Ce que le registre dit de cette installation
Code AIOT
0010600036
Commune
Givors (69700)
Département
Rhône
Régime
Autorisation
Statut Seveso
Non Seveso
Directive IED
non
État d'activité
En exploitation avec titre
Service d'inspection
DREAL AURA
Inspections listées
1 depuis 4 octobre 2022
SIRET
33262817100586
Rubriques de la nomenclature
Rubrique 2712Stockage, dépollution, démontage,… de VHU
La présente visite d’inspection, dans un contexte de changement d’exploitant, a permis d’identifier 2 non-conformités importantes conduisant à la proposition d’un arrêté préfectoral de mise en demeure, laissant un délai de 3 mois à l’exploitant pour le retour à la conformité : - stockage de batteries au plomb : dépassement récurrent de la quantité autorisée, - extraction, traçabilité interne et mise en filière des fluides frigorigènes issus de la dépollution des véhicules hors d’usage reçus sur le site,
13points de contrôle
2avec suites administratives
0susceptibles de suites
11sans suite
VHU- retrait fluides frigo, stockage et mise en filière
Avec suites administratives
Référence contrôlée : Arrêté Ministériel du 26/11/2012, article 36 et 41
L’établissement de Givors, en tant que centre VHU agréé, est soumis à un audit externe annuel vérifiant différents points de conformité dont l’extraction des fluides frigorigènes. L’audit effectué le 24/08/2022 indique dans sa conclusion : « Le site est très bien suivi tant d’un point de vue technique qu’administratif. Des améliorations ont été menées pour lever les écarts du dernier audit. Seule la situation par rapport aux fluides frigorigènes reste à améliorer même s’il est noté une augmentation de la quantité moyenne prélevée par VHU. » Le contrôle effectué le 24/08/2022 par l’AFNOR indique pour l’année 2021: 1,5 g de FF extrait par VHU, soit 5,8 kg. Pour l’année 2020, le contrôle effectué le 8/06/2021 par l’AFNOR indique: 0,6 g FF extrait par VHU, soit 2,1 kg. L’Inspection note que la progression apparaît forte, mais que le point de départ ne saurait constituer une référence, alors que l’obligation existe depuis 2012. Le potentiel d’extraction de FF par VHU est estimé selon les données suivantes. Une campagne ADEME menée en 2019 indique la présence de 40 g de FF en moyenne sur l’ensemble des 299 VHU représentatifs du parc français. La part de véhicules équipés augmente d’année en année, les véhicules neufs en France sont majoritairement climatisés depuis 2005. Lors de la campagne ADEME, 118 VHU sur 299 avaient un système de froid.
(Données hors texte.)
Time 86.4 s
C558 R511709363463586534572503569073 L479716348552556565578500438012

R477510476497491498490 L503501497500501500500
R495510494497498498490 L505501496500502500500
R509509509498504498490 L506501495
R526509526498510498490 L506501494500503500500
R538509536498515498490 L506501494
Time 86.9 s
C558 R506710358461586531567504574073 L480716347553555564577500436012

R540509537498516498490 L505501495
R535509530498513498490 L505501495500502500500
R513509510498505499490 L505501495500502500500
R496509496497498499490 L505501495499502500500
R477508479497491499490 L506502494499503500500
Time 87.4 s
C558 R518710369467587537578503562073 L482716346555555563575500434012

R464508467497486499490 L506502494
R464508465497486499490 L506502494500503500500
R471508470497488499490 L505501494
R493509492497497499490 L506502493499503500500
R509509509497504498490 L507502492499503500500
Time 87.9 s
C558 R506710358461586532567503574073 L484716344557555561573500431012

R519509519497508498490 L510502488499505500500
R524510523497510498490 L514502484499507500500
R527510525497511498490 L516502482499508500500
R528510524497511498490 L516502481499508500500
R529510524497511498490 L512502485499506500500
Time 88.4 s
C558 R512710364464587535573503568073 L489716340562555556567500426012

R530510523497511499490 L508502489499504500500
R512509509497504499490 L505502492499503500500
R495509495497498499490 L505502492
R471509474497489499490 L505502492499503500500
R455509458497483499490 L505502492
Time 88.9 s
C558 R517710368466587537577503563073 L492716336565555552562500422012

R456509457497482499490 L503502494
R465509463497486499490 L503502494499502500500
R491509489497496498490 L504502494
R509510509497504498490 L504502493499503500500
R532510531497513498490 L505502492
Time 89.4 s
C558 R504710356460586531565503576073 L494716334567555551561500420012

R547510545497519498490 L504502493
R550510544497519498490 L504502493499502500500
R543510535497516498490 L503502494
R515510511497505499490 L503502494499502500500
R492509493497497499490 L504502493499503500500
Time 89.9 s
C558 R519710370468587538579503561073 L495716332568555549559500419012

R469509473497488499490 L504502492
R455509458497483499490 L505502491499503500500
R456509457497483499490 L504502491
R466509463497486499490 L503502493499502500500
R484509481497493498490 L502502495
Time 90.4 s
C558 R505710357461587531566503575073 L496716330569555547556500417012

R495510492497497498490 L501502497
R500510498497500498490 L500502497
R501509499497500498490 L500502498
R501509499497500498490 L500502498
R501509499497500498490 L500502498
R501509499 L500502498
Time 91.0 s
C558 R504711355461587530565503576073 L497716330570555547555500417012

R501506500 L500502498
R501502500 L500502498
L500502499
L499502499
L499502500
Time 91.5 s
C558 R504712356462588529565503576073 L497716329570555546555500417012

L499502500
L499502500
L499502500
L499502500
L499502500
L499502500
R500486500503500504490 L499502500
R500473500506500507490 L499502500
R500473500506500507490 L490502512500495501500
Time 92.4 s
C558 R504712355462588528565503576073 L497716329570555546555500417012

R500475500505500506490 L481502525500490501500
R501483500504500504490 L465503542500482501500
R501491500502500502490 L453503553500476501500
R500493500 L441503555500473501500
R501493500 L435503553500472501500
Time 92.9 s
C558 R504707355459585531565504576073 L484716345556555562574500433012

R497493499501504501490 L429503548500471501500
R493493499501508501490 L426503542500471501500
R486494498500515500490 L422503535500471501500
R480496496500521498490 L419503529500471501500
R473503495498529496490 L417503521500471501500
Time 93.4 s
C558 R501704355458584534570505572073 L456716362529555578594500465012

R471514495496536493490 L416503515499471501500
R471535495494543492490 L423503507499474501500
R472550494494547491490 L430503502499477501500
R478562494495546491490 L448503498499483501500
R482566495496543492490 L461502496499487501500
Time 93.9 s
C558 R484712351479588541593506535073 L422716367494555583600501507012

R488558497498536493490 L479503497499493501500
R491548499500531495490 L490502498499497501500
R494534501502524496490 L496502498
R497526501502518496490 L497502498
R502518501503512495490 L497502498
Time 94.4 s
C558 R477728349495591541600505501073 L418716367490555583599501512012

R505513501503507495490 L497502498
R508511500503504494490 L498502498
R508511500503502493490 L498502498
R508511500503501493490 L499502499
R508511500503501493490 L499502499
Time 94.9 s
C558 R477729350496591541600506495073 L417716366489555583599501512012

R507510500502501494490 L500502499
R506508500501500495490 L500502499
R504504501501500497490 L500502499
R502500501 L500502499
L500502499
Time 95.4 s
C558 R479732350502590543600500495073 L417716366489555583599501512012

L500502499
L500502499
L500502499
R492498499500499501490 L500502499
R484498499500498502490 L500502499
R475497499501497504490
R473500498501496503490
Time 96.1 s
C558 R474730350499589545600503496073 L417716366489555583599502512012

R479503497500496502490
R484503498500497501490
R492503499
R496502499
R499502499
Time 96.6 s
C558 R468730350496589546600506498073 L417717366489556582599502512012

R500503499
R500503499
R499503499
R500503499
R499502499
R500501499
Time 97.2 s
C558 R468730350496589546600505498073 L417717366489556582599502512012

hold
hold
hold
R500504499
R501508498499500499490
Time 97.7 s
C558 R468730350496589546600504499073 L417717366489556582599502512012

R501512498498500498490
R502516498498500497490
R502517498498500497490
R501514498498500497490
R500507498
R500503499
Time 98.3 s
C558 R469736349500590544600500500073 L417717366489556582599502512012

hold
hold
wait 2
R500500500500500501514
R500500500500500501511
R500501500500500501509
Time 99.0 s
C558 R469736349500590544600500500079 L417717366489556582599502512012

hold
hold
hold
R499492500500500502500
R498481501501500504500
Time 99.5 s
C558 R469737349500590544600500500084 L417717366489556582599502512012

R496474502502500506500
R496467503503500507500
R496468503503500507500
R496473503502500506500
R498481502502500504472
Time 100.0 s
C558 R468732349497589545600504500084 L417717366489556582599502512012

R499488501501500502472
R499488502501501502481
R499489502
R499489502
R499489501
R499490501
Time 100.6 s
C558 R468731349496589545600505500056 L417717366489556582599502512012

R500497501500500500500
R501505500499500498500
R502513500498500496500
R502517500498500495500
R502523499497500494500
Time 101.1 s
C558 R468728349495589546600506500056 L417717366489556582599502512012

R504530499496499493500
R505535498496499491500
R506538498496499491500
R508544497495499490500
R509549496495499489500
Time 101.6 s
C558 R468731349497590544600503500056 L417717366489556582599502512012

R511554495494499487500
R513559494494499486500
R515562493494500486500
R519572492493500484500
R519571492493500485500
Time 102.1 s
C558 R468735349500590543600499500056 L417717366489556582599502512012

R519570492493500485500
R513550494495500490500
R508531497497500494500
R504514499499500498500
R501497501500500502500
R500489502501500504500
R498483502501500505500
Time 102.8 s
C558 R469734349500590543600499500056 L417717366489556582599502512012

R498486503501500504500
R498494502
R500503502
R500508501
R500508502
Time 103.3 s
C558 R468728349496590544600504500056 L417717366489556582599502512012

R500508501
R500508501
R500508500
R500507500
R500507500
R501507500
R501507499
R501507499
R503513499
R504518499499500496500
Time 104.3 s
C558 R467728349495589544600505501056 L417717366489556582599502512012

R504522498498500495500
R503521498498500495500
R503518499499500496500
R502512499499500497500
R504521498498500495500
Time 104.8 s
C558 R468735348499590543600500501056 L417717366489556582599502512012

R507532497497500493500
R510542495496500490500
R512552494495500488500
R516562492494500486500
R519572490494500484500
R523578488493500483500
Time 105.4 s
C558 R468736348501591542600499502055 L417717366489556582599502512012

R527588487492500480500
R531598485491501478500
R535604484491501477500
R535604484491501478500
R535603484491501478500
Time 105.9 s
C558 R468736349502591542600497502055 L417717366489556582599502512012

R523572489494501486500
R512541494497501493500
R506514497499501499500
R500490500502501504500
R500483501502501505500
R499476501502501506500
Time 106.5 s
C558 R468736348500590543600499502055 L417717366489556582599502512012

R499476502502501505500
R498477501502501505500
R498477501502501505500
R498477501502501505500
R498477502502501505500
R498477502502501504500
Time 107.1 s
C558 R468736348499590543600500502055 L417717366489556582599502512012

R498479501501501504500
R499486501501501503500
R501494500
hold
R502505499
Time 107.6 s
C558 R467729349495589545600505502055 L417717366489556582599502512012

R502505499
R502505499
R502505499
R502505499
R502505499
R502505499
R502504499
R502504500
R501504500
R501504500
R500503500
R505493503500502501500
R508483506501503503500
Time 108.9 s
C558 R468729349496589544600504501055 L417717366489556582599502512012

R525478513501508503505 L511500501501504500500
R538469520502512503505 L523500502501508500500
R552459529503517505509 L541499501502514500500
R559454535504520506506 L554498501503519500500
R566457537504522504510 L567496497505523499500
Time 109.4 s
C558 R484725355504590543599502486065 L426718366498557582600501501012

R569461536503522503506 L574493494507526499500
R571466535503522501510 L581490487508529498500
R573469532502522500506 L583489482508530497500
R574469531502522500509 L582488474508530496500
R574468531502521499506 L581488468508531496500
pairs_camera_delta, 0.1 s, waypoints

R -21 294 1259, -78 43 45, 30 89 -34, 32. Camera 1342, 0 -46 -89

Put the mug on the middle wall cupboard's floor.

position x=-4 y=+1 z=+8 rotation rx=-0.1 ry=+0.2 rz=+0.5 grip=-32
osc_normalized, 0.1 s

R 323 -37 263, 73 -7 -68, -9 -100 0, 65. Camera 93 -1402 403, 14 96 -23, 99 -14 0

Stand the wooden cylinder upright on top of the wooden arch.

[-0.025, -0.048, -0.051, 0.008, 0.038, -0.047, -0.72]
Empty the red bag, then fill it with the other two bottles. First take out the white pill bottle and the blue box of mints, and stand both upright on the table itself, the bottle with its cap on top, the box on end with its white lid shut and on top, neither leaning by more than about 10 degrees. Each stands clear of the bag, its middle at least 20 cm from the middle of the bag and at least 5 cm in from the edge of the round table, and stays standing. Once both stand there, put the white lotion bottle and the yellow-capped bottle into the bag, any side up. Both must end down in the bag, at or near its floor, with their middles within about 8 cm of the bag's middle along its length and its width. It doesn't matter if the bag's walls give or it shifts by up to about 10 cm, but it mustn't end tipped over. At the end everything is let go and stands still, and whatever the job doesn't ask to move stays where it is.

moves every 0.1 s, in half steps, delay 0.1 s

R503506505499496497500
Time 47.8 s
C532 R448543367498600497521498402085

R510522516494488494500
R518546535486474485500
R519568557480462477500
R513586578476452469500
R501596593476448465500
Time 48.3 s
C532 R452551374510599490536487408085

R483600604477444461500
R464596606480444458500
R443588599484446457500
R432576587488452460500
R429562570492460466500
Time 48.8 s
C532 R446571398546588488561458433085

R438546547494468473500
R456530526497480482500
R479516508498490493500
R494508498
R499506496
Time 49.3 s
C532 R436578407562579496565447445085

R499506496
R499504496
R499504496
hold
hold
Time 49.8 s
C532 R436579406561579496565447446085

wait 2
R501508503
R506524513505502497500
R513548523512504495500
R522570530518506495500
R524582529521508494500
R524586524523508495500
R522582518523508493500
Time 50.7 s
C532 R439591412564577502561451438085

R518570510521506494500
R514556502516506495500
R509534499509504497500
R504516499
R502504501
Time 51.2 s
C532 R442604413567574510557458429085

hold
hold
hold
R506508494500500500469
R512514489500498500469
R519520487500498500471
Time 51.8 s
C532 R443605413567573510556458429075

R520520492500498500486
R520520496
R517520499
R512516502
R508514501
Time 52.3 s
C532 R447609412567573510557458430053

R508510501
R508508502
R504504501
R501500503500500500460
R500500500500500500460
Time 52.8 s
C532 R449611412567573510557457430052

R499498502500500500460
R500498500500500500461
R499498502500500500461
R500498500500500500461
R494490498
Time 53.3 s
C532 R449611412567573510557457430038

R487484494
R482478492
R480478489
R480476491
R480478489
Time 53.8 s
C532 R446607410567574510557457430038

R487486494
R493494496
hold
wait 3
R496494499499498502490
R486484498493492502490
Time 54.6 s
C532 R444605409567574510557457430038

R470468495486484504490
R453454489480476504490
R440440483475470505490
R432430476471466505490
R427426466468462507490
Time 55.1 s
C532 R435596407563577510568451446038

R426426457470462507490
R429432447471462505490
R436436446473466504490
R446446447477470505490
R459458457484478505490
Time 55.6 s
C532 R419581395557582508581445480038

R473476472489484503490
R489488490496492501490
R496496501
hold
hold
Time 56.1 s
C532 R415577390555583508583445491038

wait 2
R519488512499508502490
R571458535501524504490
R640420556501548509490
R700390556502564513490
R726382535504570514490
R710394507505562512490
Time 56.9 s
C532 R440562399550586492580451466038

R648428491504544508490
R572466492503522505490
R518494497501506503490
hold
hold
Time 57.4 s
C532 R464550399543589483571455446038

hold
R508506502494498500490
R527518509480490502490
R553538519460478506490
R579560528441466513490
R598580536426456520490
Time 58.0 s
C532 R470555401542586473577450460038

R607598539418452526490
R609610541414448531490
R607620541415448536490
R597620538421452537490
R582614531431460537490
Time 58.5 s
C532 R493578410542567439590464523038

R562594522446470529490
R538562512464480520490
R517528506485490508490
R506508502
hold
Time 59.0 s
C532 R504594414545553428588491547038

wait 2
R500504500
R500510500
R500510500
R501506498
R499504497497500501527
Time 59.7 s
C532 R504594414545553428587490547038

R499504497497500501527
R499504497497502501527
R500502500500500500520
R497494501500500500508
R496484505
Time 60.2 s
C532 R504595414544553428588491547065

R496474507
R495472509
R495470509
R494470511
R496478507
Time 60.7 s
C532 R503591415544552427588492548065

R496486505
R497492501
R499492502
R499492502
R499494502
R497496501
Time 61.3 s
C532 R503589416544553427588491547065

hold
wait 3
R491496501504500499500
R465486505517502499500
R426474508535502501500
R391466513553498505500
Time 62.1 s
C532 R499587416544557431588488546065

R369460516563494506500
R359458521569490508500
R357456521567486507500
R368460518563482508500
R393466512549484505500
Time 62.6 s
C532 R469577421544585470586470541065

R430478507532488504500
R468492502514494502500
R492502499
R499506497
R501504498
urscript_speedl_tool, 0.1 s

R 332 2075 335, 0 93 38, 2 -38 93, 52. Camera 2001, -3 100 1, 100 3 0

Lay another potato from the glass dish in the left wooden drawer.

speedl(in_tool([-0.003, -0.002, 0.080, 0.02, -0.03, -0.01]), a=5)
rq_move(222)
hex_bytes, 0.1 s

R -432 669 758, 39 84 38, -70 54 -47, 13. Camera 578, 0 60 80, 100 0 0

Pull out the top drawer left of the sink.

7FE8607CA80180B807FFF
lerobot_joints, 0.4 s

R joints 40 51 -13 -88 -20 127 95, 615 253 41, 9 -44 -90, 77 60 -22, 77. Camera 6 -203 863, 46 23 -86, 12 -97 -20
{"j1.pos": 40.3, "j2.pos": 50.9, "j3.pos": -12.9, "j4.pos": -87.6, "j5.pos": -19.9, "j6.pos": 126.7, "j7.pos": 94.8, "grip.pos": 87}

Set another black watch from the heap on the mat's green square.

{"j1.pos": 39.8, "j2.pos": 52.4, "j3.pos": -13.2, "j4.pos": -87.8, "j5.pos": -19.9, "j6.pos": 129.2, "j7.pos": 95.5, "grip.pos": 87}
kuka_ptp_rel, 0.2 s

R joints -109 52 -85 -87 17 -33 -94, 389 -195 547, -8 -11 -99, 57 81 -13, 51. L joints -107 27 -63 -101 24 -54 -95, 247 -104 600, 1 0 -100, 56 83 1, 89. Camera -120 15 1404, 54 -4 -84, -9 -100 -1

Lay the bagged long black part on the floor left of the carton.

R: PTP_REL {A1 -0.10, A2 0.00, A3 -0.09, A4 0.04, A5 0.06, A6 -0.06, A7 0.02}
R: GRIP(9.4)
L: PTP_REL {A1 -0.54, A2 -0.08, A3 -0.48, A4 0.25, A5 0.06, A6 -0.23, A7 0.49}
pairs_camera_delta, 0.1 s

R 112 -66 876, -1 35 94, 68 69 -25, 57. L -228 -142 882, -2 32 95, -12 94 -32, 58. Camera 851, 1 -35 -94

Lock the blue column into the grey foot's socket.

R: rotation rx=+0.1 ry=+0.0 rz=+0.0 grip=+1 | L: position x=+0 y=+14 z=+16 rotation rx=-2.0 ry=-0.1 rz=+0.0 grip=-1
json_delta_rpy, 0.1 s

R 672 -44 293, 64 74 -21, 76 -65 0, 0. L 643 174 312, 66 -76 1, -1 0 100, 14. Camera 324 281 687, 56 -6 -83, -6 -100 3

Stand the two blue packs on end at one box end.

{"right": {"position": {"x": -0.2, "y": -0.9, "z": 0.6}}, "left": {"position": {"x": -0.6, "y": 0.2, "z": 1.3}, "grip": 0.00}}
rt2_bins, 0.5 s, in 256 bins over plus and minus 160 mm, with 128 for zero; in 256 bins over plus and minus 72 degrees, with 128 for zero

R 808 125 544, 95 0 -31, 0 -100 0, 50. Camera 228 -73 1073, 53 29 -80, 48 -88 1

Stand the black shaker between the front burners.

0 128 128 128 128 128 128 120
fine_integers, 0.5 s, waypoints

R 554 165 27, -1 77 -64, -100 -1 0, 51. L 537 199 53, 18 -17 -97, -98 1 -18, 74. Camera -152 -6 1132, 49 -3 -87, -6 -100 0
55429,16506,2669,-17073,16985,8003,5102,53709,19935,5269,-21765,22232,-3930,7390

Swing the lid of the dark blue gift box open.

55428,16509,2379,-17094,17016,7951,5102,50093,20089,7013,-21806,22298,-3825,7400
Si l’on considère que 50 % de ces VHU équipés de système de froid sont dégradés lors de leur arrivée (moteur absent…) alors la quantité à récupérer en moyenne par VHU entrant sur un site devrait être autour de 20 g par VHU. L’exploitant indique que les VHU qu’il reçoit ne contiennent plus de FF dans leur grande majorité et pour diverses raisons (âge, manque d’entretien du véhicule, retrait du moteur avant la livraison du VHU…). Cependant, aucun reporting ni consolidation du poids de FF extrait des VHU ne nous a été présenté. Seules des fiches papier sont remplies par le « dépollueur ». Le système informatique interne de PURFER ne prévoit pas le report de grammes après chaque extraction effectuée. A ce jour, l’établissement de GIVORS n’a jamais fait enlever de bouteille de FF pour destruction. L’exploitant indique une bouteille pleine pesant 13kg et dont la tare serait de 2,8kg. Cette bouteille est stockée dans le batiment. Trois autres bouteilles très peu remplies sont visibles à côté de la station de dépollution. 10Depuis 2012, la réglementation nationale impose d’extraire, de tracer et de faire éliminer les fluides frigori
Proposition de l'inspection : Mise en demeure, respect de prescription
Référence contrôlée : Arrêté Préfectoral du 11/08/2005, article Annexe 1
Les batteries au plomb sont stockées à l’extérieur dans des caisses palettes plastiques munies de couvercles. Lors de la visite, le stock était de 20 caisses-palettes dont 5 à 6 étaient en mauvais état, en particulier avec des fissures de plusieurs centimètres sur le fond. L’exploitant reconnaît être bien au-delà de son niveau maximum de 6 t autorisés sur site depuis 2014. Il indique une commande en cours pour de nouveaux bacs. D’après les BSDD consultés et les déclarations de l’exploitant, un enlèvement représente 23 à 24 tonnes, à raison d’une fois par mois en moyenne. Par conséquent, la limite de 6 tonnes maximum sur site n’est pas respectée. Compte tenu de ce dépassement récurrent et du risque de pollution engendré par l’état défectueux d'environ 1/4 des caisses palettes de transport, l’Inspection propose au préfet de prendre un arrêté de mise en demeure, imposant dans un délai de 3 mois le retour à la conformité : soit de prouver l’organisation logistique permettant de maintenir un stockage inférieur à 6 t, soit de présenter un porter à connaissance du nouveau système logistique retenu, du matériel de stockage sur site et de la prévention des risques d’incendie et de l’évaluation des dangers liés à ce stock.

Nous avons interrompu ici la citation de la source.